Alex sat in Physics, his hands shaking like crazy under the desk.
Mrs. Kite walked from desk to desk, passing out the exams from yesterday.
He repeated his mantras the Game had taught him to calm himself down, but it wasn’t working. His Aziteks were on his nose, and he played with the day/night cycles outside to distract himself, spinning the sun and the moon and stars in rapid succession.
Mrs. Kite passed out Jenny Prentiss’s test. A+, of course. That smug smirk on Jenny’s face. An A? For me?
He would never run out of Goldz again. He had pledged that, to himself, to the Game.

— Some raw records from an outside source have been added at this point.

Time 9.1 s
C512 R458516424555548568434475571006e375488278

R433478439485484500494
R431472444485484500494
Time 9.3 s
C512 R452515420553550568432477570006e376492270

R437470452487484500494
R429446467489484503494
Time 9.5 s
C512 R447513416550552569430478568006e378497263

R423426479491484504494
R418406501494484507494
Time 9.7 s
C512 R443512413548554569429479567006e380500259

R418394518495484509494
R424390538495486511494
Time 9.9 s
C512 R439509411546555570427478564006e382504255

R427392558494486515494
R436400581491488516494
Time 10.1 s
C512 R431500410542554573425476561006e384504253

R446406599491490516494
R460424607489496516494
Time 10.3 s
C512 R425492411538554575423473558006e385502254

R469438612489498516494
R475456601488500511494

Alex imagined his father waiting at home tonight. Please, please, please, he whispered, I can’t take it. It wasn’t the whupping. It was the look in his dad’s eyes.
His head was down and so he only sensed Mrs. Kite before him, the flap of wind from her wallpaper dress and her dime-store perfume, thick and flowery. He opened his eyes and she was right there, trying to hand him his paper. She glanced at it before handing it to him, as if she couldn’t quite remember what he got. Her expression was unreadable.

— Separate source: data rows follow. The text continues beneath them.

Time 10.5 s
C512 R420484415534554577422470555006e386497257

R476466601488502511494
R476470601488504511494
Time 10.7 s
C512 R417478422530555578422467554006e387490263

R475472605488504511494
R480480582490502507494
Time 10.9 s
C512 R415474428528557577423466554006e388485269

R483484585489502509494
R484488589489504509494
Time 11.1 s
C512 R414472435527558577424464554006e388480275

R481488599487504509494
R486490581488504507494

He reached out a shaking hand and took the paper. He looked at the grade in red ink and saw the 61.
“Better,” Mrs. Kite said honestly.
And it was better, a little. It beat the 26 from last time. It beat the 41 from the time before. But it was still a fail. And he knew the rules. His dad had been clear. Don’t bring home another fail. There were no special dispensations. No bending the rules. Four lousy points from No Pain. It might as well have been infinity.
Wild fear ran through him, and then a numb calm. He slid the paper into his bag. To everyone else in the room, he looked okay. Mrs. Kite was already passing out the next paper to someone else.